The best networking and relationship building starts with genuine connection, and it is a process. Once people start talking to people, they usually find people are connected in really cool ways. The more comfortable you become reaching out to people, skilled at talking with others, and building a habit of engaging, the easier all of this becomes. Eventually, you're not 'networking' as a thing to do, it's just a way of life to connect and enrich your life...and often, with referrals, introductions, mentoring, exchange of ideas, camaraderie, and job leads in some cases.


Also, in your initial conversations & catch-ups with friends and family, you can absolutely share that you're excited to be looking for new opportunities in (your preferred field) and do they know anyone great you can talk with.

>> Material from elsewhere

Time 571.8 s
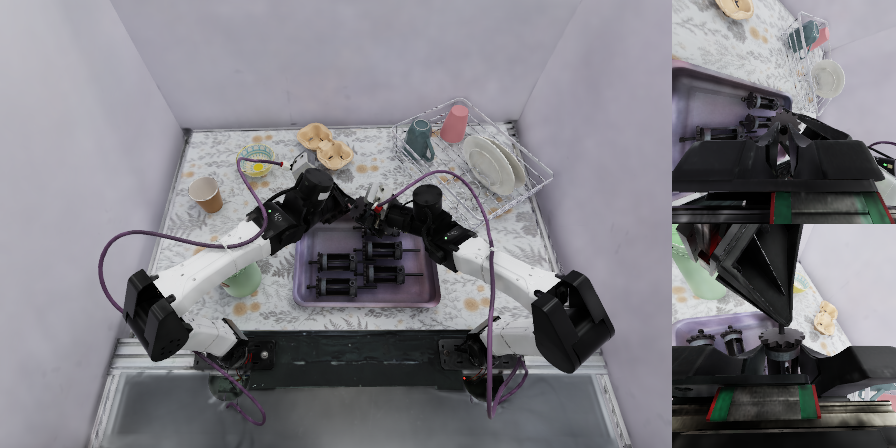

Things will naturally evolve from there.


The next step is to expand your personal/professional circle by starting to reach out to new people. This can be a suggestion/referral from someone you know, and it's usually easier to start with an introduction. Or, you can leverage your alumni network or a professional association to talk with new people, and where you start with something in common.


And, as mentioned above, you can also go back to people you know and steer the conversation more towards your professional aspirations.


If you see someone on LinkedIn who inspires you, you can also reach out and let them know (briefly) what was meaningful about something they posted, and ask if they have a few minutes to connect by phone or Zoom sometime over the next few weeks.


Equally, you can find people who work at some of your target companies where you'd like to work and reach out proactively asking if you can learn more about their experience at XYZ company and to hear more about their career path.


And again, if it feels like a lot, just choose one small thing to try, to begin.


Keep a healthy perspective & focus on the great interactions


If you try these suggestions, you're bound to have some really great interactions, and that amazing feeling will make it more likely that you'll keep doing it!


But we know that not everyone will be available to talk and some may not get back to us. Try not to take this personally. There are so many reasons why this may happen: someone might be sick or managing a health challenge, they may be having their own job search/work challenges, they might not check LinkedIn, or they may be slow to respond to texts or emails (or just overwhelmed), or any other myriad of possibilities that truly have nothing to do with you.


Keep reaching out and focusing on the part you can control. By reaching out to people regularly, you will also increase your chances of more positive responses, great conversations, introductions, and even job leads.


Let me know how it goes, and keep up the great work!


And remember, you bring light to every conversation; it's not about what you get from networking, it's the good energy and genuineness you bring to others and the world.